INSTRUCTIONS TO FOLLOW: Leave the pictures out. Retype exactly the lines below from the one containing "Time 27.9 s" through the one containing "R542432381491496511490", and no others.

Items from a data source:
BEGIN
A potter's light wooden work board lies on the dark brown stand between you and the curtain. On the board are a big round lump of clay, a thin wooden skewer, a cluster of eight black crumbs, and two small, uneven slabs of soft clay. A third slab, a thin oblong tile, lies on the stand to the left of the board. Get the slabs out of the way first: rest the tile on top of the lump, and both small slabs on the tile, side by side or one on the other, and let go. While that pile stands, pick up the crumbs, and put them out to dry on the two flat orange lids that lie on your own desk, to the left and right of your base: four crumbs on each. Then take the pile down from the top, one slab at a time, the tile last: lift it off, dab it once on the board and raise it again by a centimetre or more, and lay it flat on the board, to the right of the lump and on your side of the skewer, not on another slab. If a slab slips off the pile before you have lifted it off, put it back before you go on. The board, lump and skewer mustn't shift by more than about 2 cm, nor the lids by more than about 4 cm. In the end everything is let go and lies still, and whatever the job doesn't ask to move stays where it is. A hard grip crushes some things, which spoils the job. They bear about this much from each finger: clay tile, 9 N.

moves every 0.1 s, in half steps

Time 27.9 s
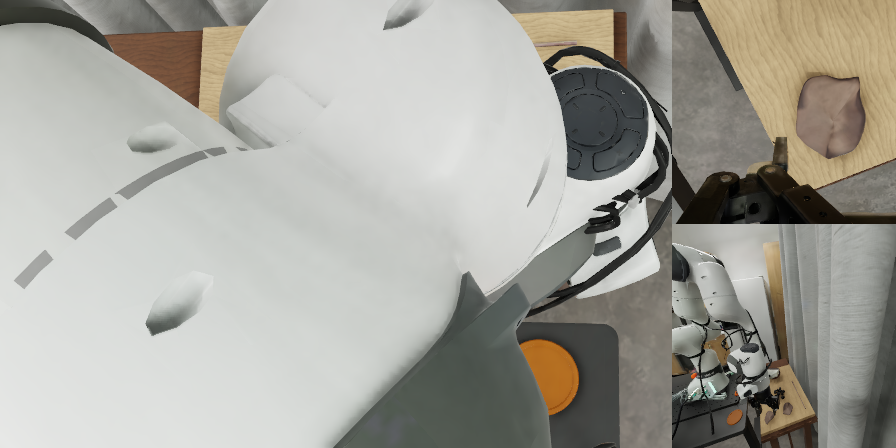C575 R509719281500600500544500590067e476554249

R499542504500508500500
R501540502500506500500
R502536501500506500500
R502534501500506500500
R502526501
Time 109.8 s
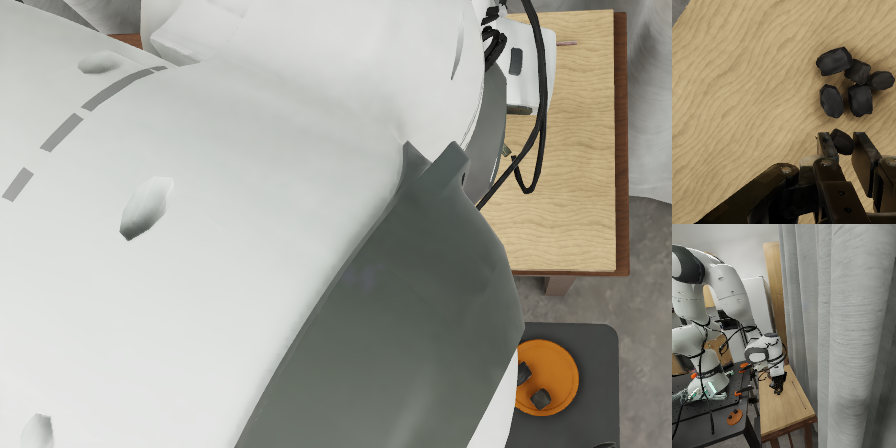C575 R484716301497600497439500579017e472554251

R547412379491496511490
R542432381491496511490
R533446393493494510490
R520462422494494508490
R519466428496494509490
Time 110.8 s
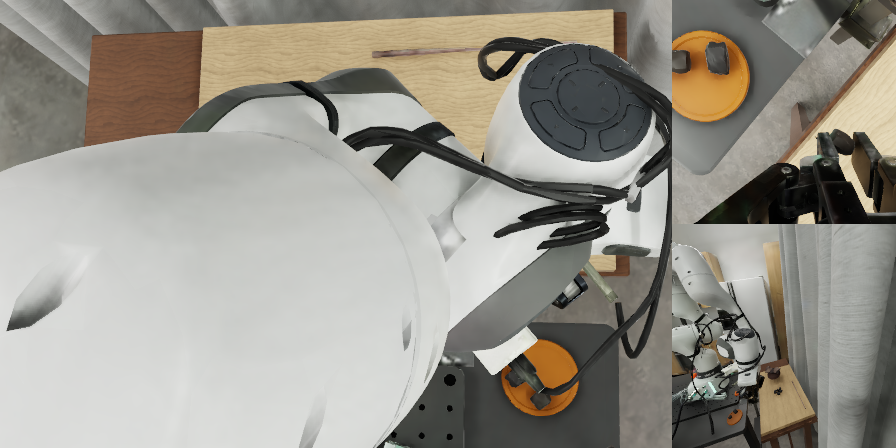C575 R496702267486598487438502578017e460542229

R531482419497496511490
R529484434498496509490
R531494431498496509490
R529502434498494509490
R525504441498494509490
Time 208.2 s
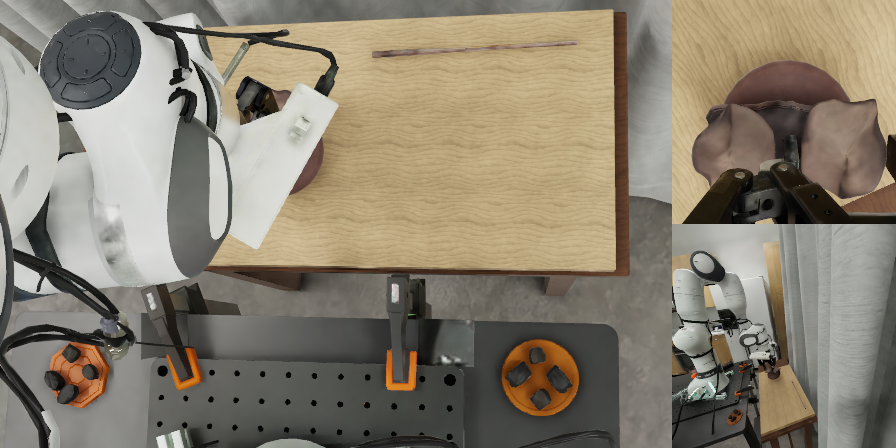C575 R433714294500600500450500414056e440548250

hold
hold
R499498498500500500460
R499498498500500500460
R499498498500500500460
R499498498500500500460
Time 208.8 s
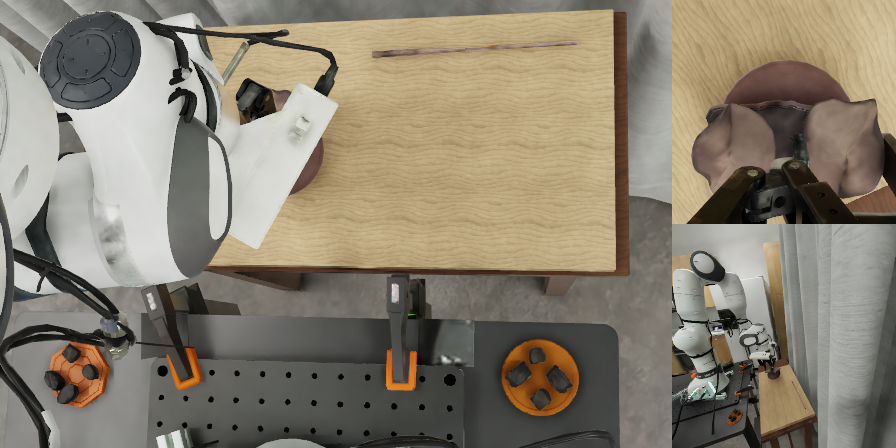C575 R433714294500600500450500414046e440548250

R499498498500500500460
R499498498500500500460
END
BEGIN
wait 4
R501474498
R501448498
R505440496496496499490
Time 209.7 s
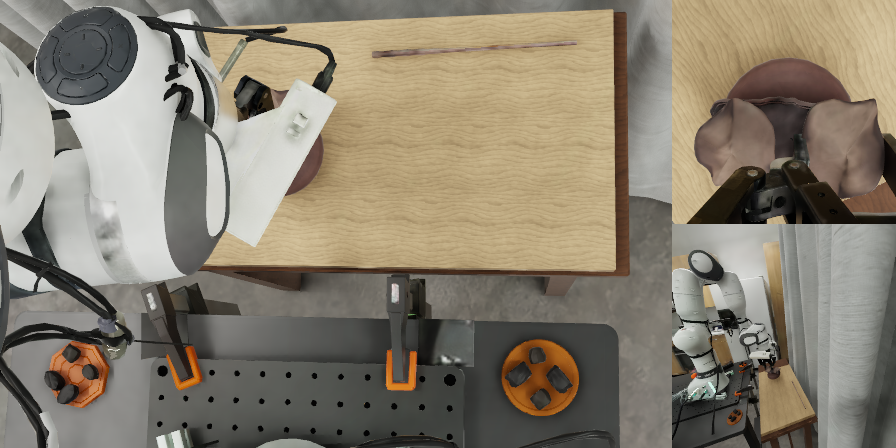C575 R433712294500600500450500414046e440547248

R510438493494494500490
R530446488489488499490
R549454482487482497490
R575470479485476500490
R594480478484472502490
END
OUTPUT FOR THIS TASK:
Time 27.9 s
C575 R509719281500600500544500590067e476554249

R499542504500508500500
R501540502500506500500
R502536501500506500500
R502534501500506500500
R502526501
Time 109.8 s
C575 R484716301497600497439500579017e472554251

R547412379491496511490
R542432381491496511490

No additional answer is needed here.